On Sun, Dec 14, 2014 at 6:24 PM, Frederic Weisbecker <[email protected]> wrote:
> -need_resched:
> preempt_disable();
> cpu = smp_processor_id();
> rq = cpu_rq(cpu);
> @@ -2821,8 +2824,6 @@ need_resched:
> post_schedule(rq);
>
> sched_preempt_enable_no_resched();
> - if (need_resched())
> - goto need_resched;


So my suggestion was to move the
"preempt_disable()/enable_no_resched()" into the callers too.

Everybody already does that - except for "schedule()" itself. So that
would involve adding it here too:

> @@ -2842,7 +2843,9 @@ asmlinkage __visible void __sched schedule(void)
> struct task_struct *tsk = current;
>
> sched_submit_work(tsk);
> - __schedule();
> + do {
preempt_disable();
> + __schedule();
sched_preempt_enable_no_resched();
> + } while (need_resched());
> }

Hmm?

That would mean that we have one less preempt update in the
__sched_preempt() cases.
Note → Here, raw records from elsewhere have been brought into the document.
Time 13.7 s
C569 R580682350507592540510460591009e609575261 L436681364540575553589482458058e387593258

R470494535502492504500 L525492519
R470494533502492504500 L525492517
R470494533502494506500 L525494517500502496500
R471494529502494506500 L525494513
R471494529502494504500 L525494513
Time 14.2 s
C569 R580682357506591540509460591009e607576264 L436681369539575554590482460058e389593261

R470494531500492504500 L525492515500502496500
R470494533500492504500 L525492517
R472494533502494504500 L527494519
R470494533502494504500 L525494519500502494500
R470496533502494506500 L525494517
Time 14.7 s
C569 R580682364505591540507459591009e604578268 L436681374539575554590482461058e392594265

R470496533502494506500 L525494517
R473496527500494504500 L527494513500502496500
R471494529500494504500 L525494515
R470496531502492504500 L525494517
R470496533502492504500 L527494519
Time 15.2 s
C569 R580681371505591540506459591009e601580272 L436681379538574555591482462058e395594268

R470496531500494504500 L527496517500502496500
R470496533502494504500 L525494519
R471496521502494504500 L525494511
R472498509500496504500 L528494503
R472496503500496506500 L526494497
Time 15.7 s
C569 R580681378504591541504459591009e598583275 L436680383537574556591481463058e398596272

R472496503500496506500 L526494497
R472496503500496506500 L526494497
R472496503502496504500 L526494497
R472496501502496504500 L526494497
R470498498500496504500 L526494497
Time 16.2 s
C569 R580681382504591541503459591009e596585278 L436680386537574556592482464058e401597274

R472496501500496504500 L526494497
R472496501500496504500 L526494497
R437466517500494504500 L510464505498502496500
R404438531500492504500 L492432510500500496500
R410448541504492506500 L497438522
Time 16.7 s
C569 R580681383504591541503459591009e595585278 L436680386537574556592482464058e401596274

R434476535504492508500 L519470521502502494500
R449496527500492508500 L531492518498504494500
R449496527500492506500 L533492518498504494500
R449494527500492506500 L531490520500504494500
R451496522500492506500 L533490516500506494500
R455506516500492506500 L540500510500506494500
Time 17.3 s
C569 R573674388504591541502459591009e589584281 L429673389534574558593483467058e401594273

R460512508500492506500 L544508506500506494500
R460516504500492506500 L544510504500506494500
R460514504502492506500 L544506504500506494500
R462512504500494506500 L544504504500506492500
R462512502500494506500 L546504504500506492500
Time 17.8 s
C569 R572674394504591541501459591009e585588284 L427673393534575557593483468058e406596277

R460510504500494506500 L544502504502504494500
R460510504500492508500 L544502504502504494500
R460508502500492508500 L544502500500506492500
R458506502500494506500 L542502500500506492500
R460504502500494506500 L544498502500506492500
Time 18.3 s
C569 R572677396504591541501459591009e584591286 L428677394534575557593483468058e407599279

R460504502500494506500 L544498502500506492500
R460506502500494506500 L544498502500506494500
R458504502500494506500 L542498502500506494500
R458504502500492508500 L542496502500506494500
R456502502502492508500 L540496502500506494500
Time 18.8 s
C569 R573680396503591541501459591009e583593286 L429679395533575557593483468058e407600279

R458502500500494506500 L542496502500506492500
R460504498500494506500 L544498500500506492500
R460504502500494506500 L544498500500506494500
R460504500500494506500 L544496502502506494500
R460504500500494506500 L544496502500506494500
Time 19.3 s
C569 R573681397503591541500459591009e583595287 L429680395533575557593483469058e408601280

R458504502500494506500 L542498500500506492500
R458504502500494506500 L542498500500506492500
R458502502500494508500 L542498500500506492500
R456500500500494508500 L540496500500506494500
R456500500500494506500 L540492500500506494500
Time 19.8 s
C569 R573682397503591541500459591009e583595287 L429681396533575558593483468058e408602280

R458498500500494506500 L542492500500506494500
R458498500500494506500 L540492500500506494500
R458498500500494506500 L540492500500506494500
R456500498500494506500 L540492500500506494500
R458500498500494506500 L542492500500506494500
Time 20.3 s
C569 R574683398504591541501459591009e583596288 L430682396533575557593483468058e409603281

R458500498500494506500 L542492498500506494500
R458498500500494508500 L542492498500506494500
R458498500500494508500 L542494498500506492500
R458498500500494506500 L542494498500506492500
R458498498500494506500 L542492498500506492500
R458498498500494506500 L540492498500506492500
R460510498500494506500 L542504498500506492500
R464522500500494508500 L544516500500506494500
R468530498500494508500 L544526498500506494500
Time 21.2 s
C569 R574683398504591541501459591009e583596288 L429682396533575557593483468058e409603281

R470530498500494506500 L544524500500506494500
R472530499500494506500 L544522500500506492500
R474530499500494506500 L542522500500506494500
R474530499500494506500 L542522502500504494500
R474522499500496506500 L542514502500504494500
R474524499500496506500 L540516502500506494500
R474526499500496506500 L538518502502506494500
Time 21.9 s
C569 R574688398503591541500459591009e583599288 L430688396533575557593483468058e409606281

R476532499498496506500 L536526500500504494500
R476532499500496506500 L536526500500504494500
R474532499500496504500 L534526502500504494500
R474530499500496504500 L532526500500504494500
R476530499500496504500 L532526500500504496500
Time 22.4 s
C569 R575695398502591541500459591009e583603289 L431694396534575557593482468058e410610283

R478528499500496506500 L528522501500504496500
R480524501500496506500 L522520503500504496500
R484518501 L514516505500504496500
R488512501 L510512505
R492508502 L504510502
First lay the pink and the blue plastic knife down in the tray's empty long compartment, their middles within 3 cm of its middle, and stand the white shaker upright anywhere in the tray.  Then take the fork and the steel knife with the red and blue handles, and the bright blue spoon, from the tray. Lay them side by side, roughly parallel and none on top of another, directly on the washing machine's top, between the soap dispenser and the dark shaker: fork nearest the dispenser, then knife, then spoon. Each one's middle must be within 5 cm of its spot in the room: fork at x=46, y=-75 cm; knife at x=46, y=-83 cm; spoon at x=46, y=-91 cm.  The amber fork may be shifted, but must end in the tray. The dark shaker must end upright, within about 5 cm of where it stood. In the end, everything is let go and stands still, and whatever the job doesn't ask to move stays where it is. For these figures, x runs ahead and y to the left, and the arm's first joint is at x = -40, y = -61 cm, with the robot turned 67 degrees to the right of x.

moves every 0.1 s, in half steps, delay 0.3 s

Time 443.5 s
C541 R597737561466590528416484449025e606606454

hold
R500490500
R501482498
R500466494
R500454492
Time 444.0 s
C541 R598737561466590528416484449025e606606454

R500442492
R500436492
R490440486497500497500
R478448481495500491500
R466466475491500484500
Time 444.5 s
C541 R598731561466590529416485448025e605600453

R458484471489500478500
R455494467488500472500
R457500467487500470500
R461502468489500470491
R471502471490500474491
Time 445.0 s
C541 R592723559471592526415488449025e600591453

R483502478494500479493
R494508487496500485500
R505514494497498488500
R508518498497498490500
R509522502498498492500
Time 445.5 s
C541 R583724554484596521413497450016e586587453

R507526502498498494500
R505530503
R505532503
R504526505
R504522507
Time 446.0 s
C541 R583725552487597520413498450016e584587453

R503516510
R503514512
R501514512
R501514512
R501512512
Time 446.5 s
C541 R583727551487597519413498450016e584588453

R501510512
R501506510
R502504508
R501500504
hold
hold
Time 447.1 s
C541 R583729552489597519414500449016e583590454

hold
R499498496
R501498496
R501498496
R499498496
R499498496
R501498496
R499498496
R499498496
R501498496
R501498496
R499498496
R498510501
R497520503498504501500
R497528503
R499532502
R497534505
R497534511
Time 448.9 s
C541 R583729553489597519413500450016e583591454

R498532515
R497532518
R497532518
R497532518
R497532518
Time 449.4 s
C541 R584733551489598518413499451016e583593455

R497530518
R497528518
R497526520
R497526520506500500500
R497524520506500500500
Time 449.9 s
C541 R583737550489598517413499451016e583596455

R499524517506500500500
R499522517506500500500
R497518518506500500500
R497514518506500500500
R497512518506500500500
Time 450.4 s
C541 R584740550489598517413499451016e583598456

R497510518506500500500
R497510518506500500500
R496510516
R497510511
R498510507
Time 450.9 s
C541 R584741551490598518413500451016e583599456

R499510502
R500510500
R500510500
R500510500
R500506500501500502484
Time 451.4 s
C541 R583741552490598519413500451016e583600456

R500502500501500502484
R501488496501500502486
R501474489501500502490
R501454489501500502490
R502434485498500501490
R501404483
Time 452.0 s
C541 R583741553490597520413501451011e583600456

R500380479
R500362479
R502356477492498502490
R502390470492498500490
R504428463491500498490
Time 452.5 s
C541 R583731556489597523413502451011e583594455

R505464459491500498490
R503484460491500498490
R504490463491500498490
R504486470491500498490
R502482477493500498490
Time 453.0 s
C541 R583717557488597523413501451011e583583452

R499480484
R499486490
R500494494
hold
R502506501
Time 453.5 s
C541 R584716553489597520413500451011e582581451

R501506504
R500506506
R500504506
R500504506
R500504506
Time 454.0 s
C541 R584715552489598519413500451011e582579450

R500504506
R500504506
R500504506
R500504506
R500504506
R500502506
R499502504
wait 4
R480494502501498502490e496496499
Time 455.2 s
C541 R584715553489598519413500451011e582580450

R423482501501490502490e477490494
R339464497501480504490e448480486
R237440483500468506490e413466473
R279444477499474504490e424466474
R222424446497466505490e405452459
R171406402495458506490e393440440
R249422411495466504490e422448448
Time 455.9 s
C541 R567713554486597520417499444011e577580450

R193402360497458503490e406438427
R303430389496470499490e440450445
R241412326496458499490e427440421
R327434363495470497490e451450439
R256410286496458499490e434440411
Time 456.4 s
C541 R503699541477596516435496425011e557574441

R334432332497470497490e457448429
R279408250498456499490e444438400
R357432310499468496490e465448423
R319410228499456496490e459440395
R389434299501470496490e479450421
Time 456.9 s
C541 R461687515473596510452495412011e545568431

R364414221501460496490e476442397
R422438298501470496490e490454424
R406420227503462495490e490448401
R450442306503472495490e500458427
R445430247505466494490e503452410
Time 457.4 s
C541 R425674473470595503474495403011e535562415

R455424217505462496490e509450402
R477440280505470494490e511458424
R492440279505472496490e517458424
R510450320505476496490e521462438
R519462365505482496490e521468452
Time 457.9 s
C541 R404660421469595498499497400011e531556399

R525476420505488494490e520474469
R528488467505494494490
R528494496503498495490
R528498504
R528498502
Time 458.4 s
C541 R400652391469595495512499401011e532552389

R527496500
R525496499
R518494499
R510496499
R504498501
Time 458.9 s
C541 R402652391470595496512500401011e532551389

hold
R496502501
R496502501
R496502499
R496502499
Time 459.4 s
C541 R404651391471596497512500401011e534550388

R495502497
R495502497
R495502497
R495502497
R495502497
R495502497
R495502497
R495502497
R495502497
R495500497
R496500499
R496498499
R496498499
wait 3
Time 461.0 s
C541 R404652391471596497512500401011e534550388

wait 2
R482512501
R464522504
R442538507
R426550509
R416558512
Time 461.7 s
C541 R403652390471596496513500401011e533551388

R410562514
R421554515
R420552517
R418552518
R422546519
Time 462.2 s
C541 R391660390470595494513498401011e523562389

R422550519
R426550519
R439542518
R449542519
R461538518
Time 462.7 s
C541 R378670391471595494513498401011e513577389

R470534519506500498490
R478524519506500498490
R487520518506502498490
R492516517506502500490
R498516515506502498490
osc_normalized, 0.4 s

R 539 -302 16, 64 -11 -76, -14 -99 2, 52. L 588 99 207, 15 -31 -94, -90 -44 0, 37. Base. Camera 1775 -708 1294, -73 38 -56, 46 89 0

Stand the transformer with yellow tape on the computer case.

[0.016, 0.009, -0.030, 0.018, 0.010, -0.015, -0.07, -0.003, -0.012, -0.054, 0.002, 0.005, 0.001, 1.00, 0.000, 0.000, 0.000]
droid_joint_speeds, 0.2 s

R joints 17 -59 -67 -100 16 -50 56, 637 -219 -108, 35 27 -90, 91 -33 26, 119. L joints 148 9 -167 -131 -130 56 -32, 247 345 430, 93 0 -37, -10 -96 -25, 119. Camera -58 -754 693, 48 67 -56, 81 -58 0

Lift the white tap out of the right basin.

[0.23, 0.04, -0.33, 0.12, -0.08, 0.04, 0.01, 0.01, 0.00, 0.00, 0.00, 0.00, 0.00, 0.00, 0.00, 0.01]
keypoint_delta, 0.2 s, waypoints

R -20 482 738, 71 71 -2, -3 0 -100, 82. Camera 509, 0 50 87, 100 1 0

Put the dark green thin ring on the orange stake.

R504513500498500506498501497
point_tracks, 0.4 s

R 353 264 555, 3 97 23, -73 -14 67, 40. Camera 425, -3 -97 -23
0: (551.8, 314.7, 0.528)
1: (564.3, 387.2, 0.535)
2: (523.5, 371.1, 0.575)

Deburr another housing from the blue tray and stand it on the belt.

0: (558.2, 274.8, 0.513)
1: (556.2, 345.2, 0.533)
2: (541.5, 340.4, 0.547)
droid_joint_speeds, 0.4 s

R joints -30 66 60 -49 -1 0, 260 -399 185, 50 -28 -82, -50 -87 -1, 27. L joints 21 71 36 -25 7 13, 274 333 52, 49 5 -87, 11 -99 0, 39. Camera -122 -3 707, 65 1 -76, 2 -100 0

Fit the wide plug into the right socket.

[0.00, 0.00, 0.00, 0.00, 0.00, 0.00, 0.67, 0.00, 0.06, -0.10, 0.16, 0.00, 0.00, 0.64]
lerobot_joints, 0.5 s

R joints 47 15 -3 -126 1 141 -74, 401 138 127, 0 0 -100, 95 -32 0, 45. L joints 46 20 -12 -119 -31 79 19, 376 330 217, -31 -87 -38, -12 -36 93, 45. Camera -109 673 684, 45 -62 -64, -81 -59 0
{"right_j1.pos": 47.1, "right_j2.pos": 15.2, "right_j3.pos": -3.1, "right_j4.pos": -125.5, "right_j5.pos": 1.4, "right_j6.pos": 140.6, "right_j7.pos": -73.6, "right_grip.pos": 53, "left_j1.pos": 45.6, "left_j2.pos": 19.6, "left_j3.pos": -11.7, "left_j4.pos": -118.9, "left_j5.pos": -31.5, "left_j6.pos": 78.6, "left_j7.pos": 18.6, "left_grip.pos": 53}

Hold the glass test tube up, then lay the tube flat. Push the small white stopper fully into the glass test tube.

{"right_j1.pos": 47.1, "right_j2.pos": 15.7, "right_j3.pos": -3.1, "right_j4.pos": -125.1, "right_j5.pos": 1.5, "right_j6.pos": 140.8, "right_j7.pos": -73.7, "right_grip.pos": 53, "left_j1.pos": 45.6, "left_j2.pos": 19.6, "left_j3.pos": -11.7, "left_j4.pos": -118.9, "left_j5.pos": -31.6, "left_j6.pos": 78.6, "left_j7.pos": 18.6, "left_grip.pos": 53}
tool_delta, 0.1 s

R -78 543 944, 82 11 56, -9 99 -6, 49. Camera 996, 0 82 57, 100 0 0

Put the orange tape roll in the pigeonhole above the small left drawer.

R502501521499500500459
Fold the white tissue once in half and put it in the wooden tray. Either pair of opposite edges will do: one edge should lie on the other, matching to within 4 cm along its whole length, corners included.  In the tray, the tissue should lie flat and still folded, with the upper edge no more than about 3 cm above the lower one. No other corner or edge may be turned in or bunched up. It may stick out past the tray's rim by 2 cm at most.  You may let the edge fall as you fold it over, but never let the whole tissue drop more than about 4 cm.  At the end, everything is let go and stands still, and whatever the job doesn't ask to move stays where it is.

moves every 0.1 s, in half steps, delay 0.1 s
If somebody cares about the preempt counter
value, we'd have to increemnt the preempt count add values too, ie do

__preempt_count_add(PREEMPT_ACTIVE+1);

there, but I'm not convicned anybody cares about the exact count.

As it is, you end up doing the preempt count things twice in the
__sched_preempt() case: first the PREEMPT_ACTIVE count, and then the
count inside __schedule().

Hmm?

Linus

2014-12-15 16:32:41

by Frederic Weisbecker

[permalink] [raw]
Subject: Re: [PATCH 2/2] sched: Pull resched loop to __schedule() callers

On Sun, Dec 14, 2014 at 06:46:27PM -0800, Linus Torvalds wrote:
> On Sun, Dec 14, 2014 at 6:24 PM, Frederic Weisbecker <[email protected]> wrote:
> > -need_resched:
> > preempt_disable();
> > cpu = smp_processor_id();
> > rq = cpu_rq(cpu);
> > @@ -2821,8 +2824,6 @@ need_resched:
> > post_schedule(rq);
> >
> > sched_preempt_enable_no_resched();
> > - if (need_resched())
> > - goto need_resched;
>
>
> So my suggestion was to move the
> "preempt_disable()/enable_no_resched()" into the callers too.
>
> Everybody already does that - except for "schedule()" itself. So that
> would involve adding it here too:
>
> > @@ -2842,7 +2843,9 @@ asmlinkage __visible void __sched schedule(void)
> > struct task_struct *tsk = current;
> >
> > sched_submit_work(tsk);
> > - __schedule();
> > + do {
> preempt_disable();
> > + __schedule();
> sched_preempt_enable_no_resched();
> > + } while (need_resched());
> > }
>
> Hmm?

Indeed!

>
> That would mean that we have one less preempt update in the
> __sched_preempt() cases. If somebody cares about the preempt counter
> value, we'd have to increemnt the preempt count add values too, ie do
>
> __preempt_count_add(PREEMPT_ACTIVE+1);
>
> there, but I'm not convicned anybody cares about the exact count.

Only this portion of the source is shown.